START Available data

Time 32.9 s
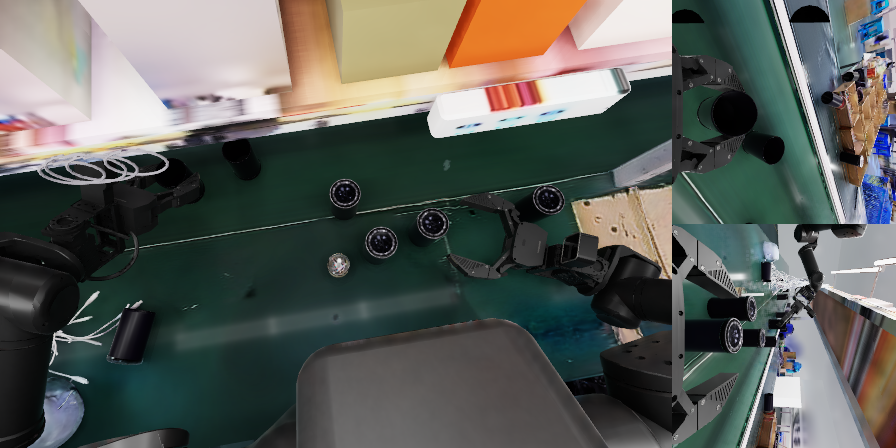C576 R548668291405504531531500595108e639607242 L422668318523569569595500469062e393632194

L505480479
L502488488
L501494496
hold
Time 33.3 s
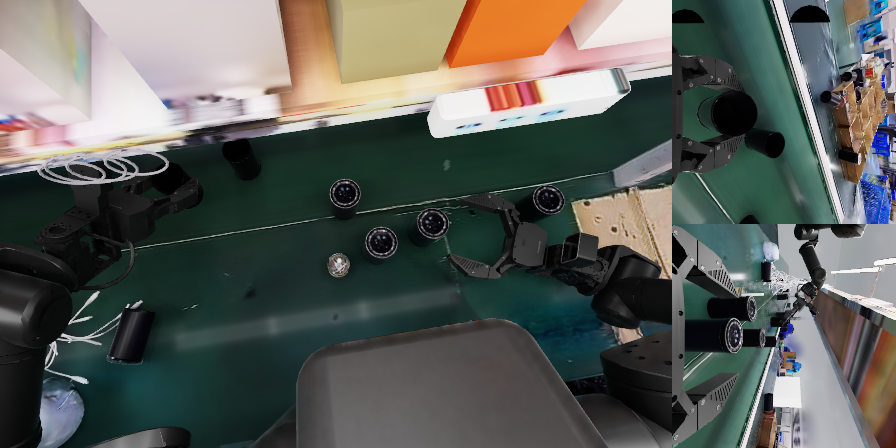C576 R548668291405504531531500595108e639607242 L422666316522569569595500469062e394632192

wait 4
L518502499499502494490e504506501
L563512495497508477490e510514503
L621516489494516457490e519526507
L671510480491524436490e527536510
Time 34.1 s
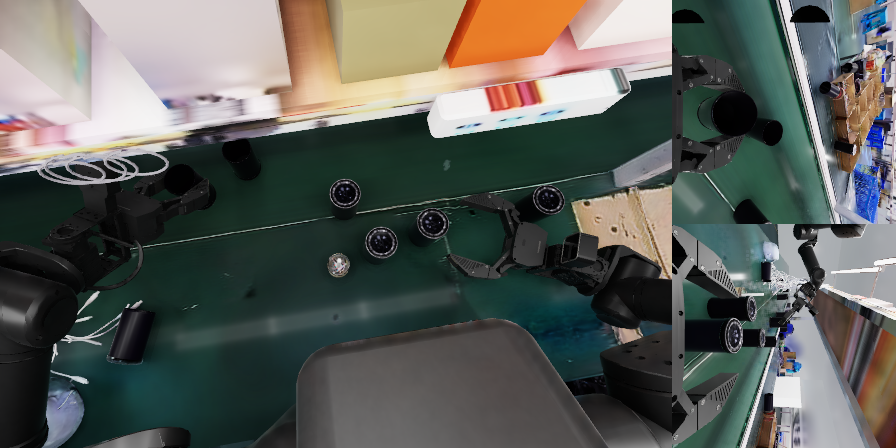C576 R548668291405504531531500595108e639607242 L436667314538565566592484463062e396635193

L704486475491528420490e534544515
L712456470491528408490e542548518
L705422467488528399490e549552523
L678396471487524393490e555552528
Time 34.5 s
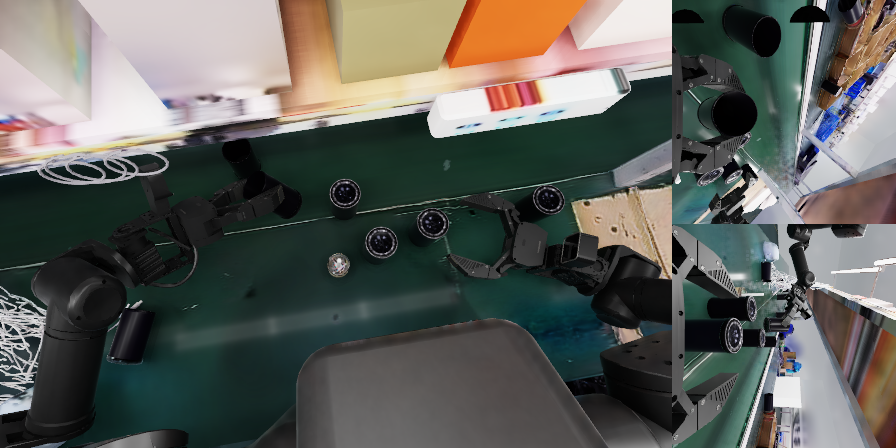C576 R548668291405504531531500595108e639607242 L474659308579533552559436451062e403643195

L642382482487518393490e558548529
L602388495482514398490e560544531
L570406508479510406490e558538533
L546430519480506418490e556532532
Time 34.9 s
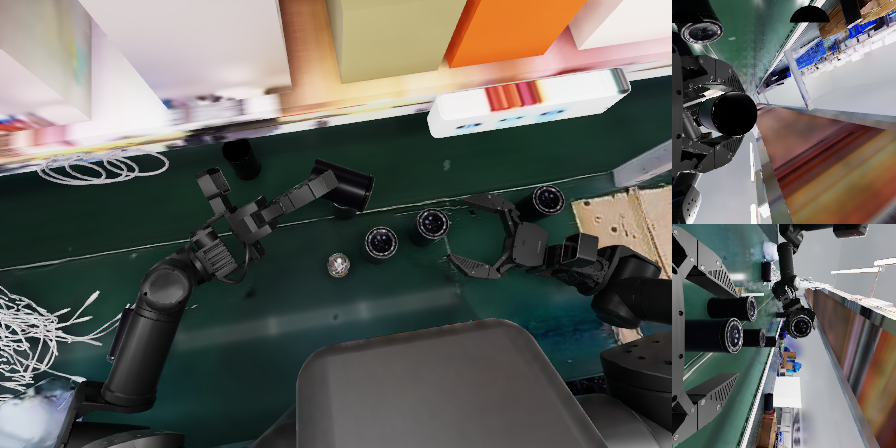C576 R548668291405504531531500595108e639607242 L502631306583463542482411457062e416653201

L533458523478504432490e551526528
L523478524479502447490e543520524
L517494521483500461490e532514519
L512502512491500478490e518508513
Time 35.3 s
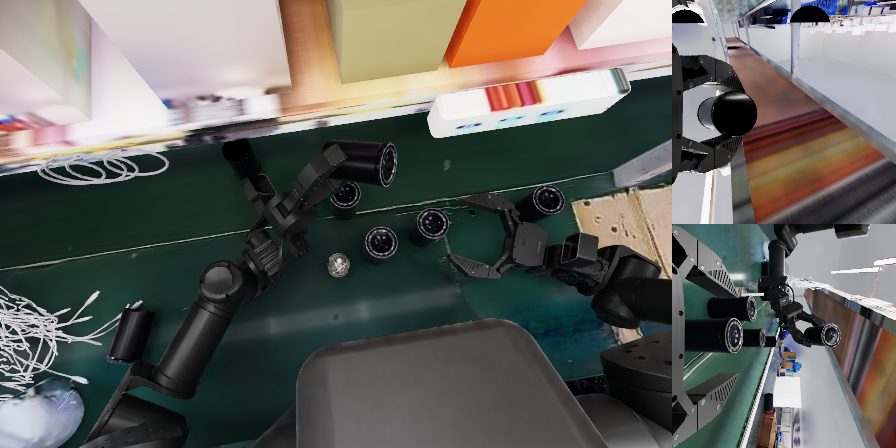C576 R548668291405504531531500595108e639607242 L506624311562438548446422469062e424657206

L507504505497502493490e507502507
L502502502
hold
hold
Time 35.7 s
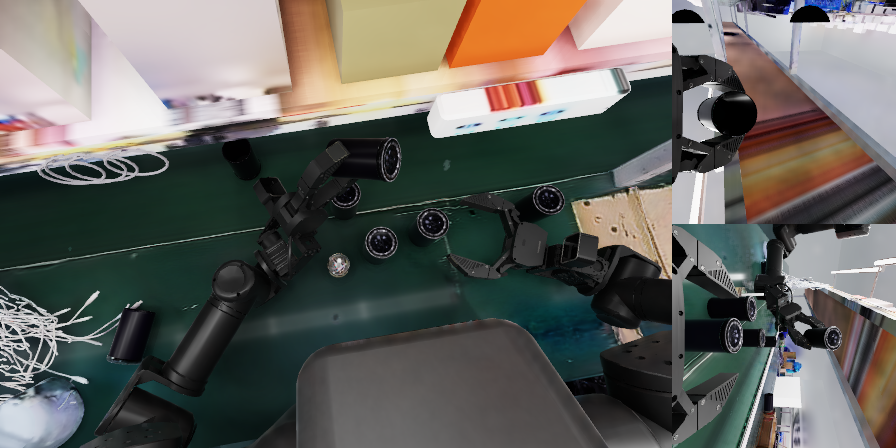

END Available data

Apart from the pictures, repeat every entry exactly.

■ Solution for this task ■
Time 32.9 s
C576 R548668291405504531531500595108e639607242 L422668318523569569595500469062e393632194

L505480479
L502488488
L501494496
hold
Time 33.3 s
C576 R548668291405504531531500595108e639607242 L422666316522569569595500469062e394632192

wait 4
L518502499499502494490e504506501
L563512495497508477490e510514503
L621516489494516457490e519526507
L671510480491524436490e527536510
Time 34.1 s
C576 R548668291405504531531500595108e639607242 L436667314538565566592484463062e396635193

L704486475491528420490e534544515
L712456470491528408490e542548518
L705422467488528399490e549552523
L678396471487524393490e555552528
Time 34.5 s
C576 R548668291405504531531500595108e639607242 L474659308579533552559436451062e403643195

L642382482487518393490e558548529
L602388495482514398490e560544531
L570406508479510406490e558538533
L546430519480506418490e556532532
Time 34.9 s
C576 R548668291405504531531500595108e639607242 L502631306583463542482411457062e416653201

L533458523478504432490e551526528
L523478524479502447490e543520524
L517494521483500461490e532514519
L512502512491500478490e518508513
Time 35.3 s
C576 R548668291405504531531500595108e639607242 L506624311562438548446422469062e424657206

L507504505497502493490e507502507
L502502502
hold
hold
Time 35.7 s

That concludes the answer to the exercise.